There was a gust of wind in the trees.
“Pagel,” said the fat man suddenly, “I’m going now. We’re hardly likely to meet again, but it has been, as they say, a pleasure.”
“Pagel,” he said once again urgently, “pray to God that this mother never finds her daughter—she’d no longer be a daughter.”
He was gone without a sound, leaving Wolfgang Pagel alone in the dark and windy forest.
Chapter Fourteen
Life Goes On
I
It was October. Neulohe grew increasingly damper, windier, colder. And more and more difficult did Wolfgang Pagel find it to collect the necessary people for the potato digging. Where in September three wagons packed with laborers had rattled on to the fields from the local town, in October it had come to one, bearing a few sullen women wrapped up in sacks and woolen shawls.

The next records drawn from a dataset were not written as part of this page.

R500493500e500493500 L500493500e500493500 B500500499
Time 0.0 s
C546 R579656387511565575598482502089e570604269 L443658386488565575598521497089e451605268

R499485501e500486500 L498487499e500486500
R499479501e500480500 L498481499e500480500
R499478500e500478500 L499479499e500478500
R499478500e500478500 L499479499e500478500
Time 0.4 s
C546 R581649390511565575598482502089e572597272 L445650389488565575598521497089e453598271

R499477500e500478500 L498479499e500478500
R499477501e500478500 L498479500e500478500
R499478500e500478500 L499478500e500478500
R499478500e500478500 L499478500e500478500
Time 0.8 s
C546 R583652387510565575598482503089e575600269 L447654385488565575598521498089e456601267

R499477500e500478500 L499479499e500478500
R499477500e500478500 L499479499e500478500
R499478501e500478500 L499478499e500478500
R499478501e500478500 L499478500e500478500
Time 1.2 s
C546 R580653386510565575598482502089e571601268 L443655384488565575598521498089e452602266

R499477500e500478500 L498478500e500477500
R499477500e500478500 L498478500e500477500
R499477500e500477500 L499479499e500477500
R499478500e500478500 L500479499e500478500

Swearing and complaining, they toiled through the sodden growth over fields which seemed only to grow larger. Already Pagel had had to raise their wages twice, and had this not been in kind, had he not paid them with potatoes—that support of life which can replace even bread itself—none would have come. In those October days the dollar rose from 242,000,000 marks to 73,000,000,000. Hunger crept through the entire country, followed by influenza. Unprecedented despair seized the people; every pound of potatoes was a fence between them and death.
Wolfgang Pagel was now the overlord of Neulohe Manor, the farm and the forest. No time now to stand among the potatoes and give out tokens. Next year’s rye had to be sown and the fields plowed. In the forest the cutting down of firewood had started, and unless one gingered up Kniebusch every day the forester would have taken to his bed and died.
Pagel would come on his bicycle to the potato field where old Kowalewski would meet him ever more and more hollow-eyed. “We can’t do it, young sir,” was his lament. “This way we shall be digging in January in snow and ice.”
Wolfgang would laugh. “We’ll do it, Kowalewski. Because we’ve got to. Because potatoes are bitterly needed in the town.” And because the estate bitterly needs the money for them, he thought.
“But we ought to have more people,” moaned Kowalewski.
“And where shall I get them?” Pagel was a little impatient. “Shall I have another prison gang sent?”
“Oh, Lord, no!” exclaimed old Kowalewski, horrified—much too horrified, thought Pagel, looking at the diggers. “They’re only townsfolk, they’ve no business here,” he said discontentedly. “The work’s too unfamiliar for them. If only we could get the people from Altlohe as well.”
“We’ll never get them!” declared Kowalewski angrily. “They steal their potato supplies from our clamps at night.”
“They certainly do that,” sighed Pagel. “Every day I see the holes and have to have them filled up. I am always intending to go out at night and see if I can catch one, Kowalewski, but I always fall asleep over supper.”
“It’s too much, what the young gentleman has to do. All the estate and the whole forest and all the pen-pushing—no one’s done all that. You need help.”